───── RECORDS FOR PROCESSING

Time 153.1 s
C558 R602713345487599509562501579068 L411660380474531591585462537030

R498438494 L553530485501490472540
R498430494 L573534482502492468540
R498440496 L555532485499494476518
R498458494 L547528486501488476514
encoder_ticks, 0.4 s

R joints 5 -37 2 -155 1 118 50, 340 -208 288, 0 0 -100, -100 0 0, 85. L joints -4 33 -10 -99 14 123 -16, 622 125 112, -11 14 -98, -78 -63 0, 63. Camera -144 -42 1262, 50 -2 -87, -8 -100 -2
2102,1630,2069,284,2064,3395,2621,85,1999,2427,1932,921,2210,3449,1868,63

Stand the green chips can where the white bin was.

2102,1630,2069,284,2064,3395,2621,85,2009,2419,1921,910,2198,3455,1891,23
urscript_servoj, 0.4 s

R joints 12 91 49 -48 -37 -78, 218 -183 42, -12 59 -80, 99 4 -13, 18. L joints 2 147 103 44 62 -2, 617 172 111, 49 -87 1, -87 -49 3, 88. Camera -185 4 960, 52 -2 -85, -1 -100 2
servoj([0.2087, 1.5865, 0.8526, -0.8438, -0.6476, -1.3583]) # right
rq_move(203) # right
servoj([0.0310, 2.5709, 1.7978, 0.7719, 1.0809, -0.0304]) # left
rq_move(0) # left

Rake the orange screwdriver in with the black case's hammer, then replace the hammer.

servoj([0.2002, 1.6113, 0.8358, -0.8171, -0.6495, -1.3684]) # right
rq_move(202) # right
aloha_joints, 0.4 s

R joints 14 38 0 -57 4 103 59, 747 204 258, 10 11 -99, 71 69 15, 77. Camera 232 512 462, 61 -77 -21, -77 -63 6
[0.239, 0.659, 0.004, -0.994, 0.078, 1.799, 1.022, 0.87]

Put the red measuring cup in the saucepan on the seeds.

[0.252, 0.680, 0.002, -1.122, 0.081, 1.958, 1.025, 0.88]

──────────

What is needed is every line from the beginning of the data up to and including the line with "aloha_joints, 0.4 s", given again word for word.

Time 153.1 s
C558 R602713345487599509562501579068 L411660380474531591585462537030

R498438494 L553530485501490472540
R498430494 L573534482502492468540
R498440496 L555532485499494476518
R498458494 L547528486501488476514
encoder_ticks, 0.4 s

R joints 5 -37 2 -155 1 118 50, 340 -208 288, 0 0 -100, -100 0 0, 85. L joints -4 33 -10 -99 14 123 -16, 622 125 112, -11 14 -98, -78 -63 0, 63. Camera -144 -42 1262, 50 -2 -87, -8 -100 -2
2102,1630,2069,284,2064,3395,2621,85,1999,2427,1932,921,2210,3449,1868,63

Stand the green chips can where the white bin was.

2102,1630,2069,284,2064,3395,2621,85,2009,2419,1921,910,2198,3455,1891,23
urscript_servoj, 0.4 s

R joints 12 91 49 -48 -37 -78, 218 -183 42, -12 59 -80, 99 4 -13, 18. L joints 2 147 103 44 62 -2, 617 172 111, 49 -87 1, -87 -49 3, 88. Camera -185 4 960, 52 -2 -85, -1 -100 2
servoj([0.2087, 1.5865, 0.8526, -0.8438, -0.6476, -1.3583]) # right
rq_move(203) # right
servoj([0.0310, 2.5709, 1.7978, 0.7719, 1.0809, -0.0304]) # left
rq_move(0) # left

Rake the orange screwdriver in with the black case's hammer, then replace the hammer.

servoj([0.2002, 1.6113, 0.8358, -0.8171, -0.6495, -1.3684]) # right
rq_move(202) # right
aloha_joints, 0.4 s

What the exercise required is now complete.